And when he looked in on Janet in her sitting room to say good-by, he began with a satirical, "Congratulations, Jenny."

Jenny looked at him with wondering eyes. She was drooping like a sunless flower and was reading poetry out of a beautifully bound volume. "What is it, Ross?" she asked.

"On shaking Artie so smoothly. Trust you to do the right thing at the right time, and in the right way. You're a beauty, Jen, and no mistake," laughed Ross. "I never saw your like. You really must marry a title—Madame la Duchesse! And nobody's on to you but me. You aren't even on to yourself!"

Janet drew up haughtily and swept into her bedroom, closing the door with almost coarse emphasis.

CHAPTER XII

ARTHUR FALLS AMONG LAWYERS

Arthur ended his far from orderly retreat at the Auditorium, and in the sitting room of his suite there set about re-forming his lines, with some vague idea of making another attack later in the day—one less timid and blundering. "I'd better not have gone near her," said he disgustedly. "How could a man win when he feels beaten before he begins?" He was not now hazed by Janet's beauty and her voice like bells in evening quiet, and her mystic ideas. Youth, rarely wise in action, is often wise in thought; and Arthur, having a reasoning apparatus that worked uncommonly well when he set it in motion and did not interfere with it, was soon seeing his situation as a whole much as it was—ugly, mocking, hopeless.

"Maybe Janet knows the real reason why she's acting this way, maybe she don't," thought he, with the disposition of the inexperienced to give the benefit of even imaginary doubt. "No matter; the fact is, it's all up between us." This finality, unexpectedly staring at him, gave him a shock. "Why," he muttered, "she really has thrown me over! All her talk was a blind—a trick." And, further exhibiting his youth in holding the individual responsible for the system of which the individual is merely a victim, usually a pitiable victim, he went to the opposite extreme and fell to denouncing her—cold-hearted and mercenary like her mother, a coward as well as a hypocrite—for, if she had had any of the bravery of self-respect, wouldn't she have been frank with him? He reviewed her in the flooding new light upon her character, this light that revealed her as mercilessly as flash of night-watchman's lantern on guilty, shrinking form. "She—Why, she always was a fakir!" he exclaimed, stupefied by the revelation of his own lack of discernment, he who had prided himself on his acuteness, especially as to women. "From childhood up, she has always made herself comfortable, no matter who was put out; she has gotten whatever she wanted, always pretending to be unselfish, always making it look as if the other person were in the wrong." There he started up in the rate of the hoodwinked, at the recollection of an incident of the previous summer—how she had been most gracious to a young French nobleman, in America in search of a wife; how anybody but "spiritual" Janet would have been accused of outrageous flirting—no, not accused, but convicted. He recalled a vague story which he had set down to envious gossip—a story that the Frenchman had departed on learning that Charles Whitney had not yet reached the stage of fashionable education at which the American father appreciates titles and begins to listen without losing his temper when the subject of settlements is broached. He remembered now that Janet had been low-spirited for some time after the Frenchman took himself and title and eloquent eyes and "soulful, stimulating conversation" to another market. "What a damn fool I've been!" Arthur all but shouted at his own image in a mirror which by chance was opposite him. A glance, and his eyes shifted; somehow, it gave him no pleasure, but the reverse, to see that handsome face and well-set-up, well-dressed figure.
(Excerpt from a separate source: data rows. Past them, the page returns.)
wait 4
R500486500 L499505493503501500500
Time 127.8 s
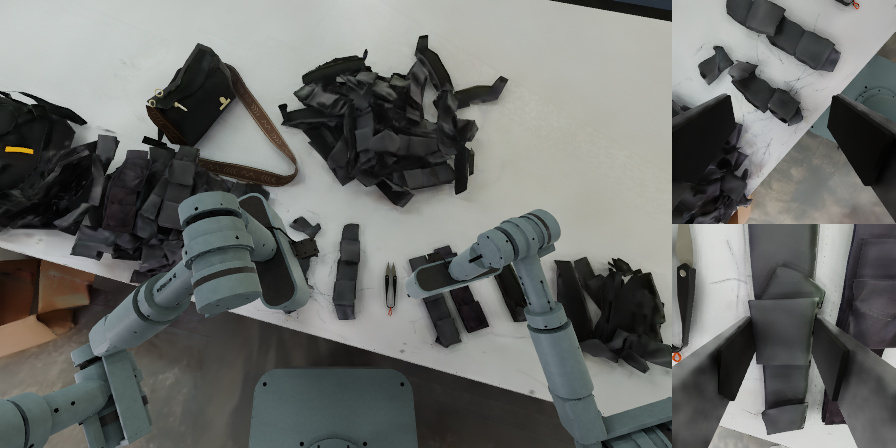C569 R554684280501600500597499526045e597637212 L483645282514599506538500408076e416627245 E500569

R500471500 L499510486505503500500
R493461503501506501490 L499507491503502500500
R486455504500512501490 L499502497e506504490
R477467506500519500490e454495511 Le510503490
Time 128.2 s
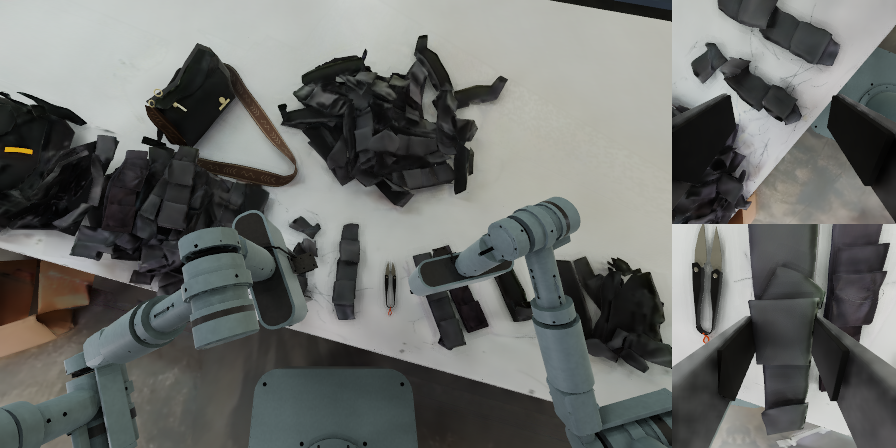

"She was marrying me for money," he went on, when he had once more seated himself, legs crossed and cigarette going reflectively. The idea seemed new to him—that people with money could marry for money, just as a capitalist goes only where he hopes to increase his capital. But on examining it more closely, he was surprised to find that it was not new at all. "What am I so virtuous about?" said he. "Wasn't I after money, too? If our circumstances were reversed, what would I be doing?" He could find but one honest answer. "No doubt I'd be trying to get out of it, and if I didn't, it'd be because I couldn't see or make a way." To his abnormally sensitized nerves the whole business began to exude a distinct, nauseating odor. "Rotten—that's the God's truth," thought he. "Father was right!"

But there he drew back; he must be careful not to let anger sweep him into conceding too much. "No—life's got to be lived as the world dictates," he hastened to add. "I see now why father did it, but he went too far. He forgot my rights. The money is mine. And, by God, I'll get it!" And again he started up; and again he was caught and put out of countenance by his own image in the mirror. He turned away, shamefaced, but sullenly resolute.